Critics may argue that this is some kind of negligible situation, so that the translation of the system time falls into this very small piece of code. Let me disagree. On the one hand, if the probability of an event is not equal to zero, then it will happen (it is customary to call it the “general effect”), and on the other hand, everything depends heavily on a particular program. We faced this problem when developing a video surveillance system, and these are dozens of threads (threads), in each of which pthread_cond_timedwait is done 25 times per second, and transferring the time an hour ago led to a probability close to 100% , some stream and fall asleep for this hour plus 1/25 of a second!
What to do?
As I said at the beginning of my story, there is no beautiful solution to this problem, but it’s impossible not to solve it at all! In our system, we organized a separate stream, we will call it the “system time monitoring stream”, which tracks “time transfers back” and, if detected, “wakes up” all signal variables. Those. in fact, the solution assumes the presence in the system of some dedicated manager in which it is necessary to register all the signal variables used. It turned out something like this:
class SystemTimeManager
{
public:
SystemTimeManager();
~SystemTimeManager();
void registerCond(pthread_mutex_t *mutex, pthread_cond_t *cond);
void unregisterCond(pthread_cond_t *cond);
private:
static void *runnable(void *ptr);
private:
time_t _prevSystemTime;
pthread_t _thread;
bool _finish;
pthread_mutex_t _mutex;
std::map _container;
};
SystemTimeManager::SystemTimeManager ():
_prevSystemTime(time(0)),
_finish(false)
{
pthread_mutex_create(&_mutex, 0);
pthread_create(&_thread, 0, runnable, this);
}
SystemTimeManager::~SystemTimeManager()
{
_finish=true;
pthread_join(_thread, 0);
pthread_mutex_destroy(&_mutex);
}
void SystemTimeManager::registerCond(pthread_mutex_t *mutex, pthread_cond_t *cond)
{
pthread_mutex_lock(&_mutex);
_container.insert(std::make_pair(cond, mutex));
pthread_mutex_unlock(&_mutex);
}
void SystemTimeManager::unregisterCond(pthread_cond_t *cond)
{
pthread_mutex_lock(&_mutex);
std::map it=_container.find(cond);
if(it!=_container.end())
_container->erase(it);
pthread_mutex_unlock(&_mutex);
}
void * SystemTimeManager::runnable(void *ptr)
{
SystemTimeManager *me=reinterpret_cast< SystemTimeManager *>(ptr);
while(!_finish)
{
If(time(0)<_prevSystemTime)
{
pthread_mutex_lock(&me->_mutex);
for(std::map it=_container.begin();
it!=_container.end(); ++it)
{
pthread_mutex_lock(it->second);
pthread_cond_broadcast(it->first);
pthread_mutex_unlock(it->second);
}
pthread_mutex_unlock(&me->_mutex);
}
_prevSystemTime=time(0);
sleep(1);
}
}
Now all we have to do is create an instance of the SystemTimeManager class and remember to register all the signal variables we use in it.

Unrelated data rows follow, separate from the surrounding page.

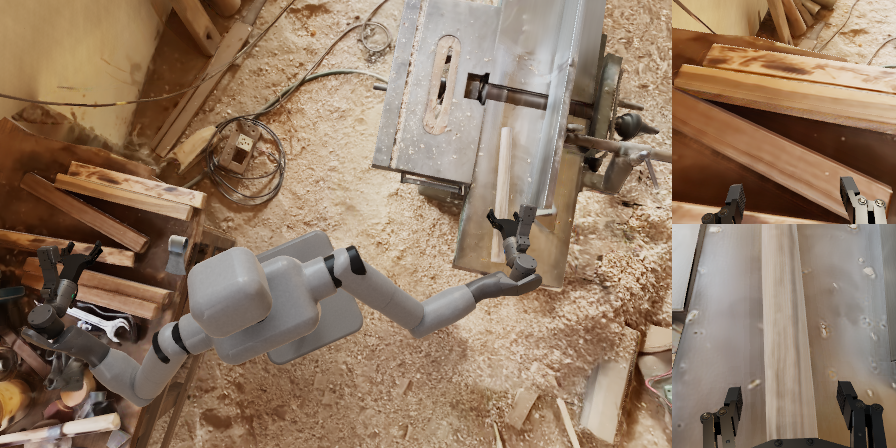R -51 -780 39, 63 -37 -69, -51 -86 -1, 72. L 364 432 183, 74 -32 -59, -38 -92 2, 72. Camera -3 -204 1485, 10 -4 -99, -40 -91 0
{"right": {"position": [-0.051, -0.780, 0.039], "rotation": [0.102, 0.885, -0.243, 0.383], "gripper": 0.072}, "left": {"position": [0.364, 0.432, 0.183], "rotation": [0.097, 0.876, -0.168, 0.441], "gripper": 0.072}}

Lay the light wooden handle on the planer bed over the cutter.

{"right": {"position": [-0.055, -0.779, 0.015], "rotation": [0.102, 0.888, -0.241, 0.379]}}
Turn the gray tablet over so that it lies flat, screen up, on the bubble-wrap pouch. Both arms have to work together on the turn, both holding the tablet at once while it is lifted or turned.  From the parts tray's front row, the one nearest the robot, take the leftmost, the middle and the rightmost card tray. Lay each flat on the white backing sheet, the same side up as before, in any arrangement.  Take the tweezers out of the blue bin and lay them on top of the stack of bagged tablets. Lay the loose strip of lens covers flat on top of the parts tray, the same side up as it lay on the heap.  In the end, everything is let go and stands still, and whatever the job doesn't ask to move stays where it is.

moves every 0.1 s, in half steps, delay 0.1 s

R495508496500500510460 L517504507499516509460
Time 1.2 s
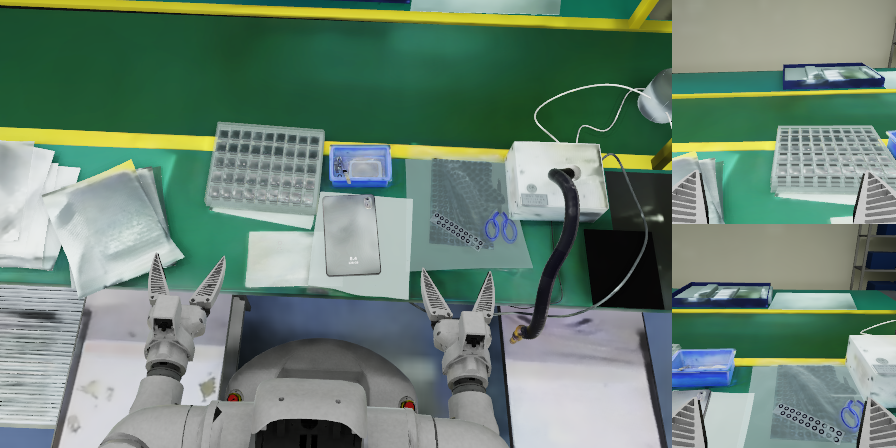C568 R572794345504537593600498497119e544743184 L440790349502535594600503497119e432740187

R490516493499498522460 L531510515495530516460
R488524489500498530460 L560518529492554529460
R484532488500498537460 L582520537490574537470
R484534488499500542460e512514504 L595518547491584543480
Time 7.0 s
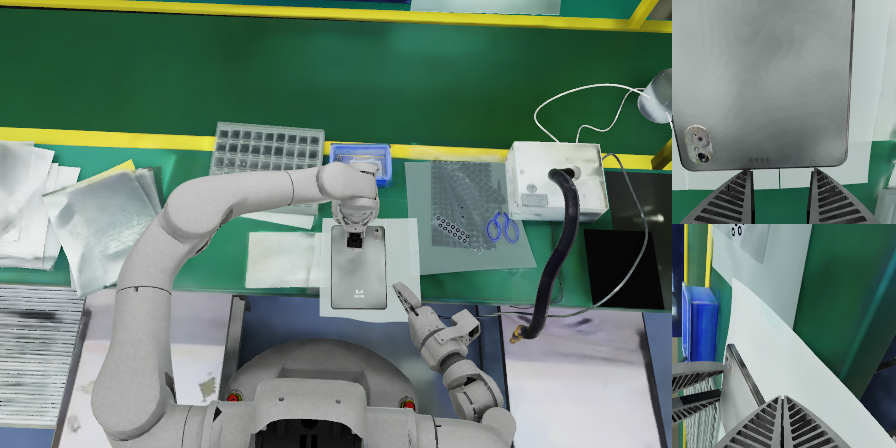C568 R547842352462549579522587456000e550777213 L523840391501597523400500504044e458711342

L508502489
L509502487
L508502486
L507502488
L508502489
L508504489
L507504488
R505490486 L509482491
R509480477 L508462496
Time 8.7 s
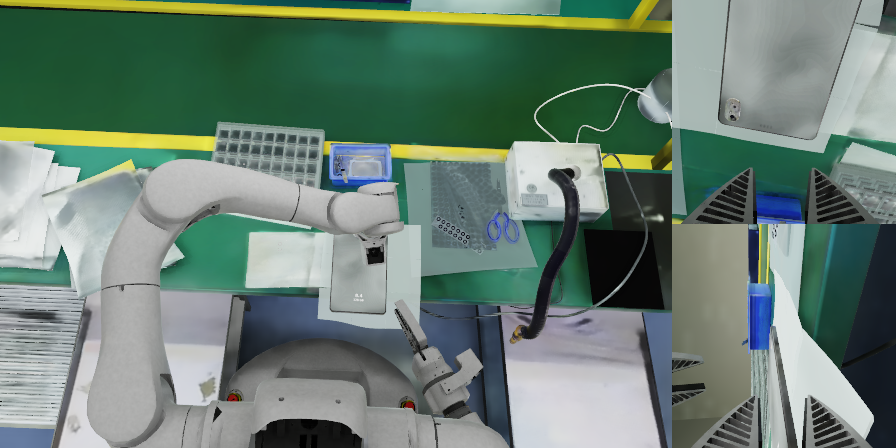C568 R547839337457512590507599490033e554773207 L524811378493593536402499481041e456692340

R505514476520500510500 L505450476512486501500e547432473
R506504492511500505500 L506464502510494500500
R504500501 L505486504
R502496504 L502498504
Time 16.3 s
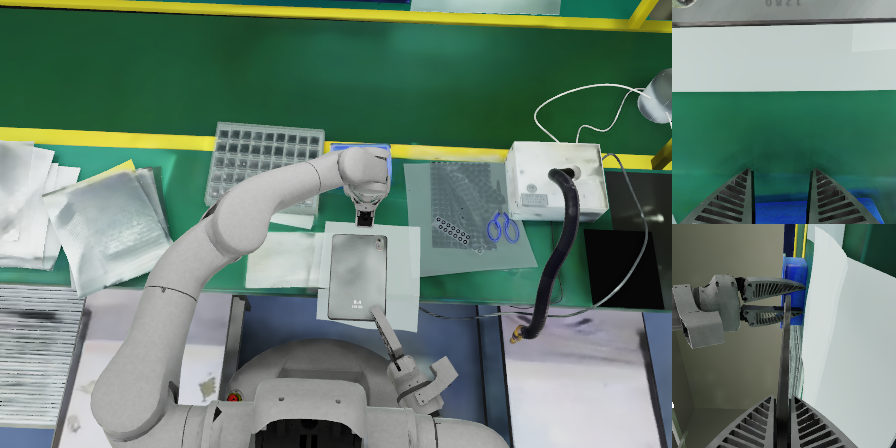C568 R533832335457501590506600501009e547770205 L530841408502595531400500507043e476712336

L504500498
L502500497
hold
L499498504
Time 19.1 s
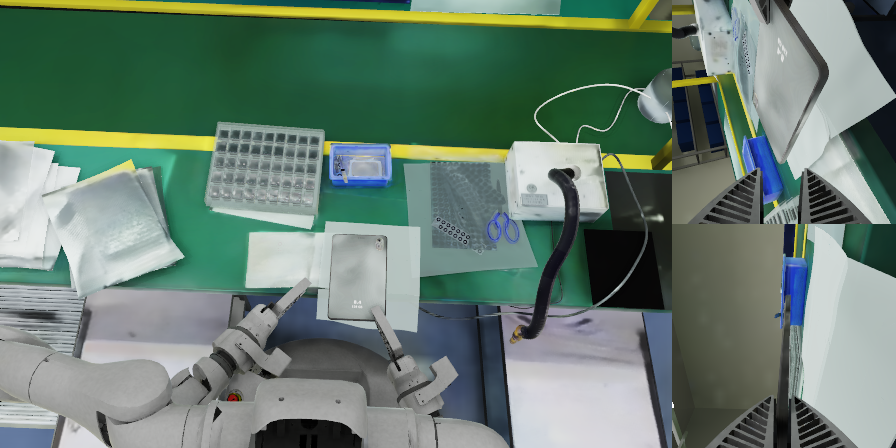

In conclusion, I would like to draw the attention of a respected community to the topic of this article "problem, solution, discussion." I hope the problem is described quite clearly. The solution to the problem described, though not the most elegant, I brought - I hope it will be useful to someone. However, the last - discussion - I can not do without you, dear Habrausers. Maybe someone has some other, more elegant solutions to this problem?